I decide to play dumb. “If any teapots have gone missing, I suppose Facilities would be the people who’d deal with that… Why do you ask?”
“You English!” For a moment, Panin looks exasperated, then he quickly pulls a lid over it. “The teapot is missing,” he repeats, as if to a very slow pupil. “It has been missing since last week. Everyone is looking for it, us, you, the opposition…! You were its last keepers. Please, I implore you, find it? For all our sakes, find it before the wrong people get their hands on it and make tea.”
Committed to paper, this dialogue might sound comicaclass="underline" but coming from Panin’s mouth, in his soft, clipped diction, it is anything but.
I shiver. “Ungern Sternberg’s teapot didn’t get misplaced by accident,” I hazard.

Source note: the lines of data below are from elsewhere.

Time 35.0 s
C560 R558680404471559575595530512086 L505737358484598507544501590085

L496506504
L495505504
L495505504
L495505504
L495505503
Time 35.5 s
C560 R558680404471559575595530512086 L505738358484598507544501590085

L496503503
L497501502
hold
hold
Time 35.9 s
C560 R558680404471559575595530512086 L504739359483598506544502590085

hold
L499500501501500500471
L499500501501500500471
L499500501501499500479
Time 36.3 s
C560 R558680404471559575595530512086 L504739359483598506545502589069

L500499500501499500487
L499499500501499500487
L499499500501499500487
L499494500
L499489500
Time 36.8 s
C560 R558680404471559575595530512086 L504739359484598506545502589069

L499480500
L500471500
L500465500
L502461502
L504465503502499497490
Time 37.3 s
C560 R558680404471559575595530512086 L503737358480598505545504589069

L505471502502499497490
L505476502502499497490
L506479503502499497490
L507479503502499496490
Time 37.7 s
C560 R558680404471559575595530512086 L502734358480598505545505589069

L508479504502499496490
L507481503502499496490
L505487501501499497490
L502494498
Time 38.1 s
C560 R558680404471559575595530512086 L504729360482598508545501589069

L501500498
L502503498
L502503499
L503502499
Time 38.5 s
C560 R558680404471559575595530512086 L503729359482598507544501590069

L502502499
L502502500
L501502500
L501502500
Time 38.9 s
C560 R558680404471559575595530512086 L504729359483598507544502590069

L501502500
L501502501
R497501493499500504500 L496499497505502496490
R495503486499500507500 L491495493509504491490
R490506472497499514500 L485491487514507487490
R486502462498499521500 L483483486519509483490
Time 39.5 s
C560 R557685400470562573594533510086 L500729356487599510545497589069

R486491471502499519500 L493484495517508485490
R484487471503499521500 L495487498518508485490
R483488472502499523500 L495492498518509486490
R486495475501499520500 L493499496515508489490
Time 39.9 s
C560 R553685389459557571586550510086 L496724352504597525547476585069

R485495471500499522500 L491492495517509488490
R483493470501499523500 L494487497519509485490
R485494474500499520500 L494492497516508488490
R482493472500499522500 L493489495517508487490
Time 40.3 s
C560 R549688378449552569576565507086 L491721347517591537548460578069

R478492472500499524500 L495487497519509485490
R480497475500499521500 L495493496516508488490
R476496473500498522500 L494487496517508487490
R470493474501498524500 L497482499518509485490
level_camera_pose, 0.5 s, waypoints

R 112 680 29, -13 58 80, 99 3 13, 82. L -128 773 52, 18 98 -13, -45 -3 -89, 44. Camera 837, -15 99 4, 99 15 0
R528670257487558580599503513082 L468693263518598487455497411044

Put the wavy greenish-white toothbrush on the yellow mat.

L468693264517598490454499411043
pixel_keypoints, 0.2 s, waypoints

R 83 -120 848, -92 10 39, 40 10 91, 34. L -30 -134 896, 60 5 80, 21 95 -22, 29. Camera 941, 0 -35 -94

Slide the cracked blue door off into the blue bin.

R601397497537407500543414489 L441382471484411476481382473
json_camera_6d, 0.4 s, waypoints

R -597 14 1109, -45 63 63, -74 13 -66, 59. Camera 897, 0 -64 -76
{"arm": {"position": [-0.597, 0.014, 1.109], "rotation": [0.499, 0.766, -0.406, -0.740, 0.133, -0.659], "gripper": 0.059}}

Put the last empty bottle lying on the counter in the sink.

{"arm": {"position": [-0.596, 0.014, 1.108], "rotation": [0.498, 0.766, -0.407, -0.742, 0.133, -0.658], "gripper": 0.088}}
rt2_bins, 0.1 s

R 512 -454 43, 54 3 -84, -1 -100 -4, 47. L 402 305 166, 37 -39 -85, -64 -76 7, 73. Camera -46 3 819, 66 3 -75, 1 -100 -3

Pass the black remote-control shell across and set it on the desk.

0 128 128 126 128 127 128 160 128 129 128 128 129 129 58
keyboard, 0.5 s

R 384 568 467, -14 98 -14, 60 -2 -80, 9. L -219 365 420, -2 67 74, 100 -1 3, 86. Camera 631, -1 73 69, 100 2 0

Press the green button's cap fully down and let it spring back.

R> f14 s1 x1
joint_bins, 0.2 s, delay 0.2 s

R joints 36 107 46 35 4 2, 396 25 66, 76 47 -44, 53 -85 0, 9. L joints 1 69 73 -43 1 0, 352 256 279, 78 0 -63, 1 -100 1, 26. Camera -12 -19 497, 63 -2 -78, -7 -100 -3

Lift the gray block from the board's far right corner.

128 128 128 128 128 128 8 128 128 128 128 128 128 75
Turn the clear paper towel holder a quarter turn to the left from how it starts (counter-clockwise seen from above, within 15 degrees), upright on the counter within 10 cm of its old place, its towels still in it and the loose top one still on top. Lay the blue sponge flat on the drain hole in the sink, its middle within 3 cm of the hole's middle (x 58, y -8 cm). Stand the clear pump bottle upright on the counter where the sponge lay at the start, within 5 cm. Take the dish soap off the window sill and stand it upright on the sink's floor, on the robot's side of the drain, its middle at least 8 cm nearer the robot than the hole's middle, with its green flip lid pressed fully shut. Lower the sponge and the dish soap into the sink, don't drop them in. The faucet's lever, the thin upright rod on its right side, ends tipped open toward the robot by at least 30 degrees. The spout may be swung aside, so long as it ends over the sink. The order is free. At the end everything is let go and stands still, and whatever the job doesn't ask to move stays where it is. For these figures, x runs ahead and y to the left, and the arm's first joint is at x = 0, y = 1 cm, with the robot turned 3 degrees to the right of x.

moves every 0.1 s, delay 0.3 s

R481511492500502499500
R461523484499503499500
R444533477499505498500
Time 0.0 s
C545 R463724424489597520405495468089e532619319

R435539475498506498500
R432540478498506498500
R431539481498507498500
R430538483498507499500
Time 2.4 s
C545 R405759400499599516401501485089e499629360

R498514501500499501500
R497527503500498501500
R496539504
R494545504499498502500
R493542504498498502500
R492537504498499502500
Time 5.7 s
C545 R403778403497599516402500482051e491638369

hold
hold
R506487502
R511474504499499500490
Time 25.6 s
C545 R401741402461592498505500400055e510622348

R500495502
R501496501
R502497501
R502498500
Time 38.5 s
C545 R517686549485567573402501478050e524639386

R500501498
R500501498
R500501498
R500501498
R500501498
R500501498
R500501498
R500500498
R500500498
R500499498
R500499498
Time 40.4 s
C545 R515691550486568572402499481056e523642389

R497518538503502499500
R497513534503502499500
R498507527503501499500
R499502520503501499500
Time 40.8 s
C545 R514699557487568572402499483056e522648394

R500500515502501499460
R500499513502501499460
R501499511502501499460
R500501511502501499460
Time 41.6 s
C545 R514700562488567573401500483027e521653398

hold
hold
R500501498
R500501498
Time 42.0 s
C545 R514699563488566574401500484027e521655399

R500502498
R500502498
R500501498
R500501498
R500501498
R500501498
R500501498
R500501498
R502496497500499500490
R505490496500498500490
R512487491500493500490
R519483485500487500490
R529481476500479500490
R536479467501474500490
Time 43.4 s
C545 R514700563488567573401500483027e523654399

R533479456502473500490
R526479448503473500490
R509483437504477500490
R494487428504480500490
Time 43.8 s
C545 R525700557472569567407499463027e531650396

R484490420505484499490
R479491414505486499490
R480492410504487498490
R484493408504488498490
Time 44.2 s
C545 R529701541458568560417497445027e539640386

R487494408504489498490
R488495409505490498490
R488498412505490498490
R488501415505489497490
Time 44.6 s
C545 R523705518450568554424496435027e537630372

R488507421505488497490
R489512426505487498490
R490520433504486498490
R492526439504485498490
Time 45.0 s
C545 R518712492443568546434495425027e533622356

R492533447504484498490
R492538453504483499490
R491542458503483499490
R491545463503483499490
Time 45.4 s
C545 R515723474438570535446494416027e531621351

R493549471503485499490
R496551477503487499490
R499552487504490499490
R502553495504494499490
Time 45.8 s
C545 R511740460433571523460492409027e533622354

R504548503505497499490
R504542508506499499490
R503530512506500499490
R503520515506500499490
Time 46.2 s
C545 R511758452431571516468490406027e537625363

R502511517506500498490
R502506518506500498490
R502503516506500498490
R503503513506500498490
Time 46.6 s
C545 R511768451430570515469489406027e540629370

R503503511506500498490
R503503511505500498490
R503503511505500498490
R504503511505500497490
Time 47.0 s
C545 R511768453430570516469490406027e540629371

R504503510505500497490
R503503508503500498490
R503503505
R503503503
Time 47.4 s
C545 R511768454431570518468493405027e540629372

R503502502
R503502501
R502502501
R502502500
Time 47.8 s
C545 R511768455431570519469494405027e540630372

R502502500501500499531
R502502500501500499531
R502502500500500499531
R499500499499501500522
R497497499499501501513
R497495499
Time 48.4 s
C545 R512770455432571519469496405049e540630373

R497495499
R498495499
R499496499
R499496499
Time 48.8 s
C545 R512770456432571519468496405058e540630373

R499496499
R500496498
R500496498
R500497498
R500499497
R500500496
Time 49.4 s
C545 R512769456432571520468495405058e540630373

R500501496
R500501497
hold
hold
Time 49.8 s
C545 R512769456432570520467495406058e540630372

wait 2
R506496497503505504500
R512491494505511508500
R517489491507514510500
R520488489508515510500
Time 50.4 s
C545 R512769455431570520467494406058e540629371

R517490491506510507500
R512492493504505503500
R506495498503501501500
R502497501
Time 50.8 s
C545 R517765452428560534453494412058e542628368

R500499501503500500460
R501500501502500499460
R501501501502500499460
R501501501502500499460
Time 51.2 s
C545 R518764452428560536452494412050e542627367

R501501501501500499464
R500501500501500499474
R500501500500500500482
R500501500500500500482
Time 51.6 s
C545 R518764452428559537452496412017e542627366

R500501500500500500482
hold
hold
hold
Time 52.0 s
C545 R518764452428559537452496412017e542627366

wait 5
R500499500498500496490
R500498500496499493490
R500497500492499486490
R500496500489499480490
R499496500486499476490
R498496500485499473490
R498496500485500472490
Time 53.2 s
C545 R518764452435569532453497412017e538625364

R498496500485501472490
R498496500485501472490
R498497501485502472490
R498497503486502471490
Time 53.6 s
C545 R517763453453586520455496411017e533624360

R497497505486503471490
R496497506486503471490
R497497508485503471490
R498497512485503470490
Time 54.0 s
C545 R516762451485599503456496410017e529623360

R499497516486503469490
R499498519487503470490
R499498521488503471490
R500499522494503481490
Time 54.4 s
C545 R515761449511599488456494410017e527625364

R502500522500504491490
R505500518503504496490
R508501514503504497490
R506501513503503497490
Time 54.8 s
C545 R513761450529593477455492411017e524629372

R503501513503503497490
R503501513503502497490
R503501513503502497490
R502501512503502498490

Panin’s response takes me by surprise: “Idiot!” He leans back in disgust, raises his glass, and takes a deep and disrespectful swig. “You are fishing, now.”
Bother, I’ve been rumbled. “’Fraid so. Let me level with you? I know it’s missing, but that’s all I know. But I’ll tell you what, if you can tell me what happened in Amsterdam last Wednesday and why it followed my wife home on Thursday I would be very grateful.”
“Amster-” Panin shuts his mouth with a click. “Your wife is unhurt, I hope?” he asks, all nervous solicitude.
“Shaken.” But not stirred. “The-intruder-was attributed to your people, did you know that?”
“Not unexpected.” Panin makes a gesture of dismissal with one hand. “They do that, you know. To muddy the waters.”
“Who? The opposition?”
Panin gives me that look again, the look you might give to the friendly but stupid puppy that’s just widdled on the carpet for the third time that day. “Tell me, Mr. Howard, what do you know?”
I sigh. “Not much, it seems. I have been seconded to a committee that’s trying to work out why you folks are currently running up an eBay reputation score like there’s no tomorrow. I am trying to deal with an unpleasant domestic situation, namely work following my wife home. My boss is out of the office, and I’m trying to pick up the pieces. If you thought you could shake me down for useful information, I’m afraid you picked the wrong spy. I could tell you more than you could possibly want to know about the structured cabling requirements for our new headquarter building’s fourth subbasement, but when it comes to missing teapots, nobody put me on the flash priority classified briefing list.”
“I see.” Panin looks gloomy. “Well, Mr. Howard, many would not believe you-but I do. So, here is my card.” He passes me a plain white business card-unprinted on either side, but pressed from a very high grade of linen weave. It makes my fingertips tingle. “Should you have anything to discuss, call me.”
I slide it into my breast pocket. “Thanks.”
“As for the teapot, it was never the same after Ungern Sternberg retrieved it from the Bogd Khan’s altar.”
He’s studying my face. I do my best not to twitch. I’ve heard those names before. “I’ll keep my eyes open for it,” I reassure him.
“I’m sure you will,” he says gravely. “After all, it would be in everyone’s best interests for the teapot to return to its rightful office.” He drains his beer glass. “I will see you around, I am sure,” he says, rising.